Selene contempla la luz. El amanecer la debilita. Sabe que el sol ansía compartir el cielo con la luna, convertirla en su reina y señora. El poderoso astro estira sus rayos sigiloso, se asoma con cuidado, para atisbar durante un instante a su amada, antes de que ésta le descubra y se escabulla de su abrazo. Se eleva poco a poco, sin llegar perder por completo la esperanza. La luna palidece. Los colores brotan. La vida despierta. La tímida luna se desvanece y Selene con ella.

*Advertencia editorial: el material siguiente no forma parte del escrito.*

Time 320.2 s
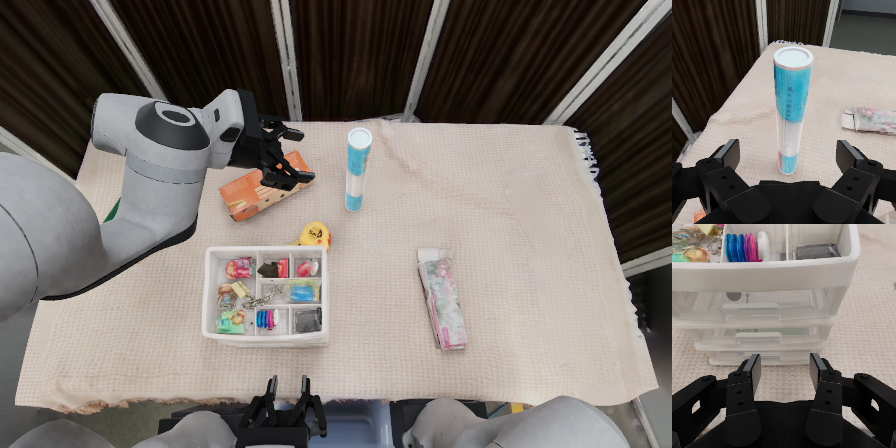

Sin darse por vencido, el sol la persigue. A modo de vigía, viaja por el cielo, concentrado en su búsqueda. Recorre el firmamento y recubre con su fuego incandescente la bóveda celeste. Al llegar al horizonte, extenuado, envía un último rayo con su mensaje. La luz se oculta en las sombras. La luna, temerosa, se asoma con cautela bajo la penumbra del sol dormido. Ilumina con reflejos de nácar el cielo, las estrellas, los cometas y reparte sueños sobre la tierra, entre las pequeñas casas encaladas, los blancos palacios de mármol, los rostros de los niños y de los enamorados. Disfruta al deslizarse sobre los bosques cubiertos de nieve, sobre el rocío escarchado de la hierba. Con la llegada de la aurora su aparente calma se altera y busca un refugio para resguardarse.
Cada mañana, al levantarse, la estrella se enciende en llamas en pos de su amada. La luna desaparece y escapa de esa pasión abrasadora. Día tras día, el astro dorado persevera. Se resigna con apenas entrever la esquiva perla que, noche tras noche, brilla serena entre las estrellas.
La luna huye, el sol la sigue, la tierra rota, se desplaza. La evanescente luna se oculta de día y, a veces, también de noche. La secuencia se repite, cíclica, inalterable. La estrella se agota, apenas llega a alzarse hasta su cenit y, fatigada, se retira más temprano cada tarde. Su amada, confiada, sale cada día antes y, en ocasiones, aún cuelga transparente, casi invisible, en la claridad del cielo de la mañana.
Llueve. Es una lluvia fina, constante, sólo alguna estrella ocasional escapa fugaz entre los huecos del cielo gris. Envuelta entre nubes, la luna contempla el mundo cubierto por una pátina de humedad. Las nubes son frescas, suaves, casi como el mar, pero dulces, sin su sal. Los rayos de sol se filtran entre las gotas de lluvia. Un arcoiris se pinta sobre el cielo, lo cruza de un extremo a otro. Un segundo arco, más débil, corre paralelo al primero, ¡y aún surge un tercero! La luna se mantiene en suspenso, fascinada por el encanto vaporoso de los tonos. Los colores se transforman: rubí, ámbar, topacio, esmeralda, aguamarina, zafiro, amatista. Deja que la cubran y aún su blancura nacarada se transparenta bajo su velo.
El resplandor de aquel beso compartido se posa sobre el suelo de un claro entre árboles. El haz se condensa sobre la tierra y engendra un ser mágico hecho de luz de plata. Una sacudida de sus finísimas crines envuelve la figura en un halo cuajado de destellos. En la pequeña frente, una estrella brilla con el rayo de su hechizo.